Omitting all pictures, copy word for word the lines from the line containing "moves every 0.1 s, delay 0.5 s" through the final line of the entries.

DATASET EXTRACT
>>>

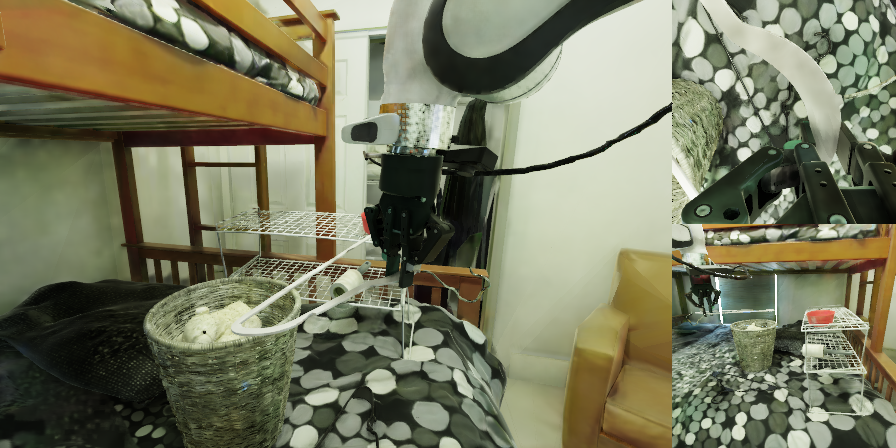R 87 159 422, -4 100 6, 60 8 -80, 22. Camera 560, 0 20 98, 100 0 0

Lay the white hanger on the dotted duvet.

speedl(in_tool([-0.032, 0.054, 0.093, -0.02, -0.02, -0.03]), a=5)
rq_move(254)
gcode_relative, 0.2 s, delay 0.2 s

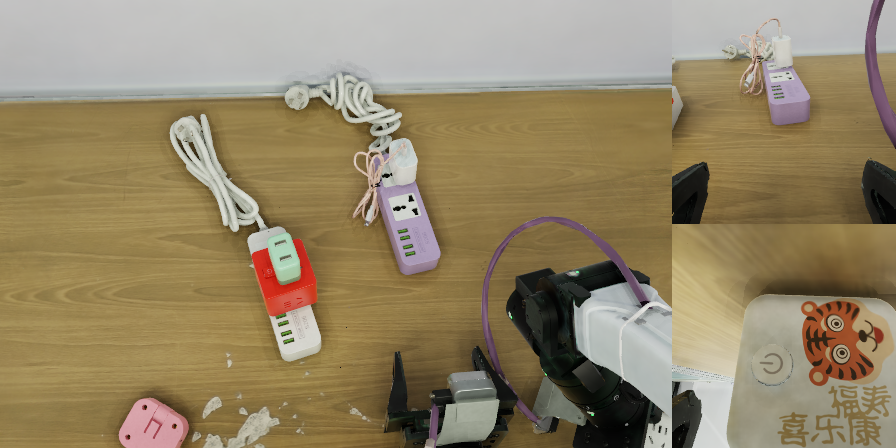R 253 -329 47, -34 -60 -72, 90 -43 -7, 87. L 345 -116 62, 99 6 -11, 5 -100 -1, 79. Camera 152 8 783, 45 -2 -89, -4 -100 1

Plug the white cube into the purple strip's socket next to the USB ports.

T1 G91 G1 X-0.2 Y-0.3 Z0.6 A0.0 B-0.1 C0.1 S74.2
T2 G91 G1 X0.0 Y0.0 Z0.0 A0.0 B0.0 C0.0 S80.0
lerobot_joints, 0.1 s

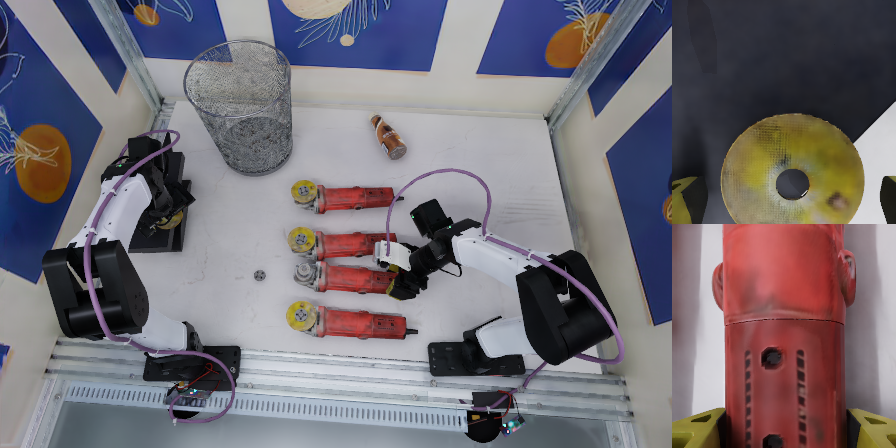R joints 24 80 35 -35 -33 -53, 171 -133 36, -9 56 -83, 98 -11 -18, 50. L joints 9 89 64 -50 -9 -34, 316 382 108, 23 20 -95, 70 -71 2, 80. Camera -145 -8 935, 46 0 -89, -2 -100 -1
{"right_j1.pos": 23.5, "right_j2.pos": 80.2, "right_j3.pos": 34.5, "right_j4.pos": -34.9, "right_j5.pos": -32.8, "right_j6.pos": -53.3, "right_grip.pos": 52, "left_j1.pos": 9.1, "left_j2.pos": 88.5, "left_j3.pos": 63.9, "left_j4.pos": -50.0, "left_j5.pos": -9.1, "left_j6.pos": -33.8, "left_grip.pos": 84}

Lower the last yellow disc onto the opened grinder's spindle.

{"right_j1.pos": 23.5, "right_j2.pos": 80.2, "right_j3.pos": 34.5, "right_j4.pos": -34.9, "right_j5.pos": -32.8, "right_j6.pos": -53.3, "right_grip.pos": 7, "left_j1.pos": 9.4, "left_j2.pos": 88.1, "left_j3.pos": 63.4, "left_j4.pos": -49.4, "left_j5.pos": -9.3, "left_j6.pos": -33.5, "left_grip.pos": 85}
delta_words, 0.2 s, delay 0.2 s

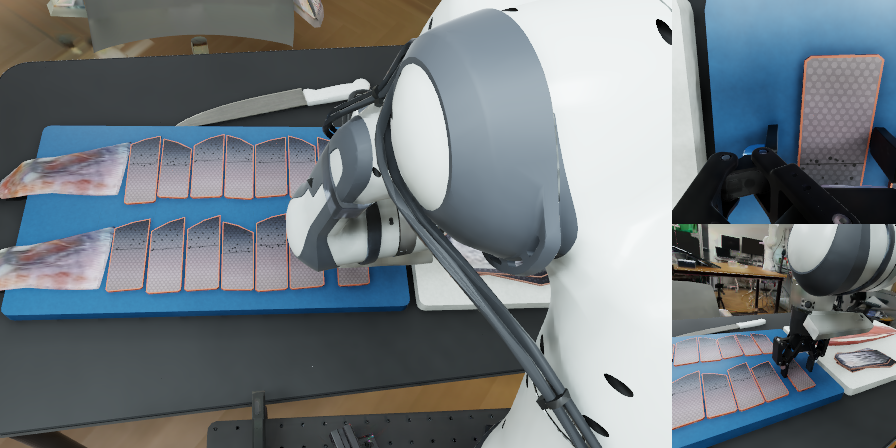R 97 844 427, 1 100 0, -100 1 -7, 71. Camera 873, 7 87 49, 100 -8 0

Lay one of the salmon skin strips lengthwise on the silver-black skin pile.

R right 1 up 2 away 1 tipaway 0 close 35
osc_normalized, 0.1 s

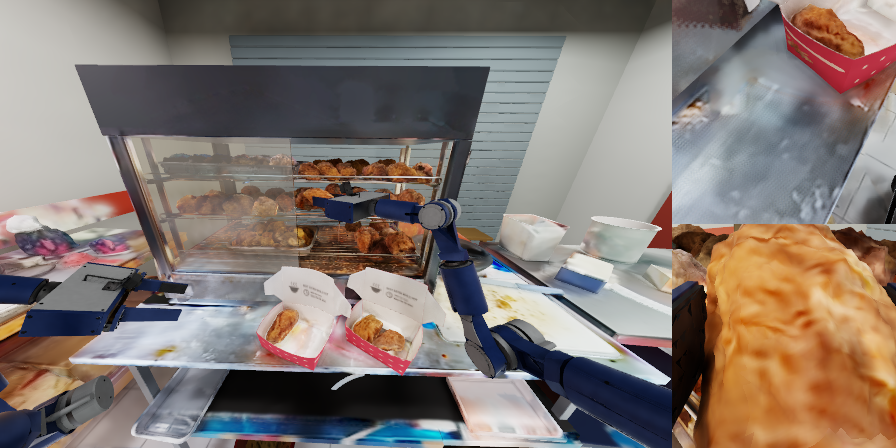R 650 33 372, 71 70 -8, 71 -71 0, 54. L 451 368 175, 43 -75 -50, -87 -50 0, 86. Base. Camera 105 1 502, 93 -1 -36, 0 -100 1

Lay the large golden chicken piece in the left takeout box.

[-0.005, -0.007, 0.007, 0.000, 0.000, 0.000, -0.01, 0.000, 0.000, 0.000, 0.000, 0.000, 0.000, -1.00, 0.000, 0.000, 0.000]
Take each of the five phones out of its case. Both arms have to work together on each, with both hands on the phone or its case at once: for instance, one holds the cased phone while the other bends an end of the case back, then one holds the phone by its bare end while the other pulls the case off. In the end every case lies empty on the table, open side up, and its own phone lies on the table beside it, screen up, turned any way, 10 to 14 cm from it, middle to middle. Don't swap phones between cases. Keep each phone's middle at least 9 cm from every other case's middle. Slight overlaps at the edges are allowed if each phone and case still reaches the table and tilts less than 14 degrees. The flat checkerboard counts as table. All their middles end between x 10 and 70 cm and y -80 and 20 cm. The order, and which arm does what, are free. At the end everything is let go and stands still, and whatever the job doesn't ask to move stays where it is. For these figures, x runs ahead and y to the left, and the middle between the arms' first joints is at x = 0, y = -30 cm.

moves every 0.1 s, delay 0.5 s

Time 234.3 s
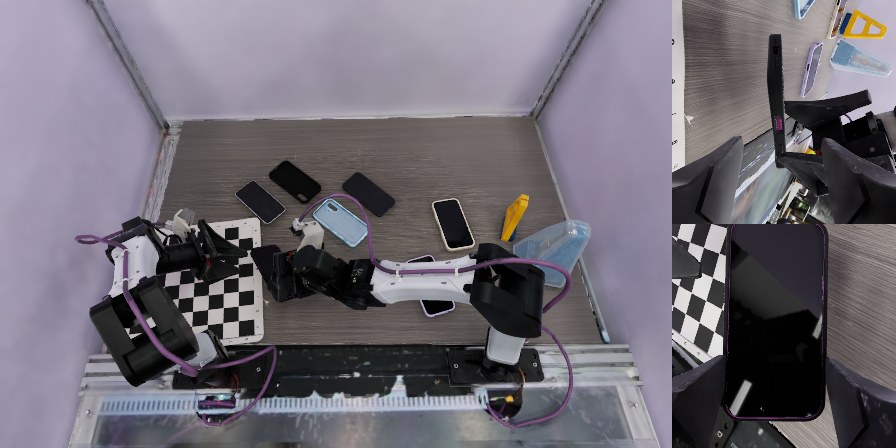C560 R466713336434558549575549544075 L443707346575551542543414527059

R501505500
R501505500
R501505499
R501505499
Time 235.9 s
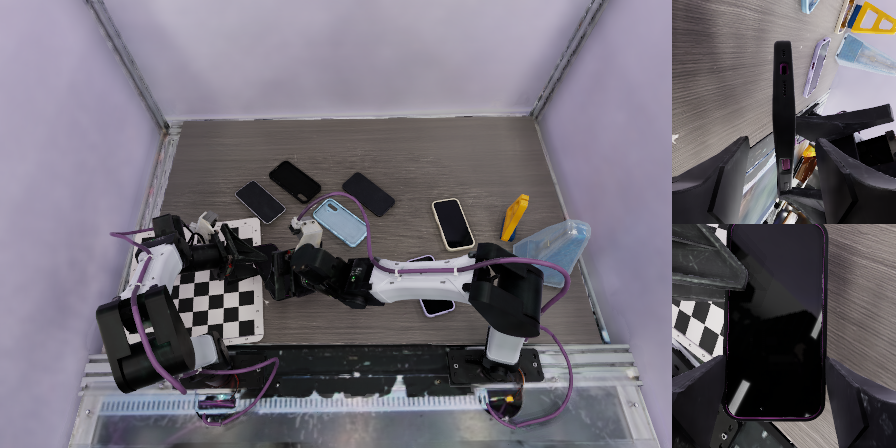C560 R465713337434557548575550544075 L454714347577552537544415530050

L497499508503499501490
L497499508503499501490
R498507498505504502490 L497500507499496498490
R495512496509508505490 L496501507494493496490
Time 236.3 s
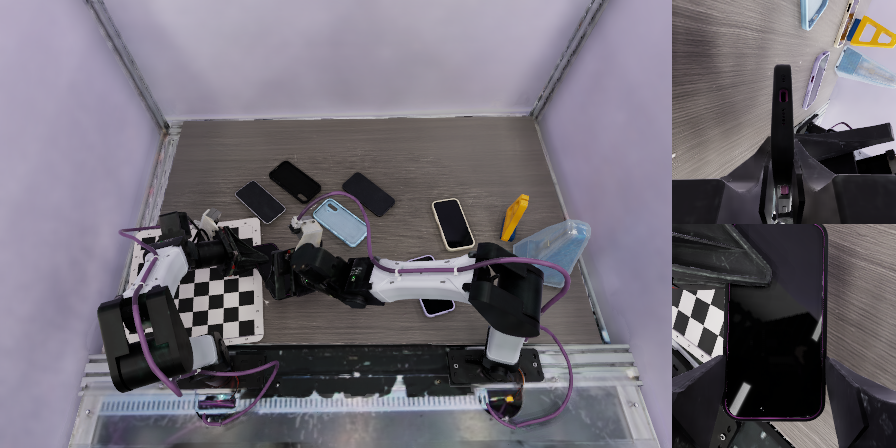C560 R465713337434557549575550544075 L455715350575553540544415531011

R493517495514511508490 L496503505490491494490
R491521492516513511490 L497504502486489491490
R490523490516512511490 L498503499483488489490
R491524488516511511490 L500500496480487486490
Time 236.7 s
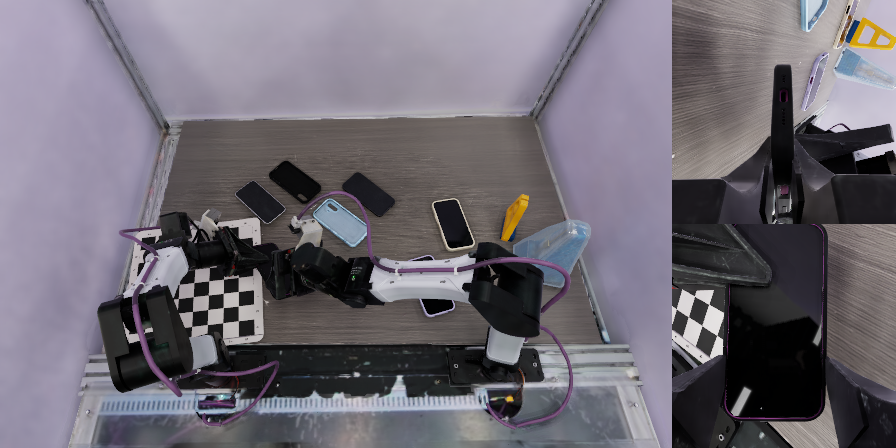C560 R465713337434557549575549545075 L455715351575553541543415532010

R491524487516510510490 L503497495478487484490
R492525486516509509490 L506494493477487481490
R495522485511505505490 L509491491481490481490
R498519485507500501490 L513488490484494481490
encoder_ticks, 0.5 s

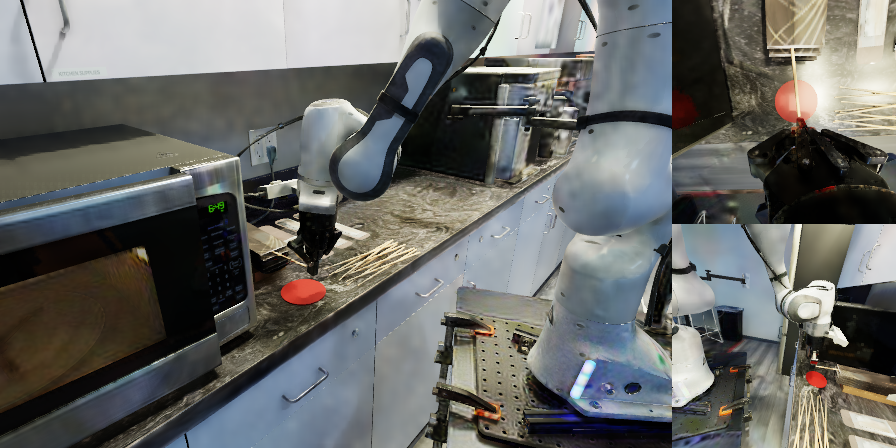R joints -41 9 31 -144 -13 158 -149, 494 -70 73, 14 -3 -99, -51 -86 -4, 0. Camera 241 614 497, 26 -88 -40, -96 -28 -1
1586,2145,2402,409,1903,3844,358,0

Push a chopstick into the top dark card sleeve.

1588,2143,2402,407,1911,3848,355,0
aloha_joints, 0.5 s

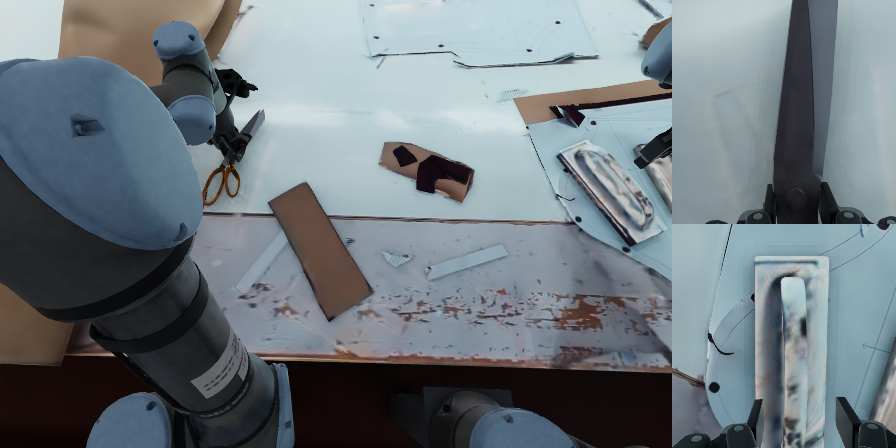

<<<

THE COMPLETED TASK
moves every 0.1 s, delay 0.5 s

Time 234.3 s
C560 R466713336434558549575549544075 L443707346575551542543414527059

R501505500
R501505500
R501505499
R501505499
Time 235.9 s
C560 R465713337434557548575550544075 L454714347577552537544415530050

L497499508503499501490
L497499508503499501490
R498507498505504502490 L497500507499496498490
R495512496509508505490 L496501507494493496490
Time 236.3 s
C560 R465713337434557549575550544075 L455715350575553540544415531011

R493517495514511508490 L496503505490491494490
R491521492516513511490 L497504502486489491490
R490523490516512511490 L498503499483488489490
R491524488516511511490 L500500496480487486490
Time 236.7 s
C560 R465713337434557549575549545075 L455715351575553541543415532010

R491524487516510510490 L503497495478487484490
R492525486516509509490 L506494493477487481490
R495522485511505505490 L509491491481490481490
R498519485507500501490 L513488490484494481490
encoder_ticks, 0.5 s

R joints -41 9 31 -144 -13 158 -149, 494 -70 73, 14 -3 -99, -51 -86 -4, 0. Camera 241 614 497, 26 -88 -40, -96 -28 -1
1586,2145,2402,409,1903,3844,358,0

Push a chopstick into the top dark card sleeve.

1588,2143,2402,407,1911,3848,355,0
aloha_joints, 0.5 s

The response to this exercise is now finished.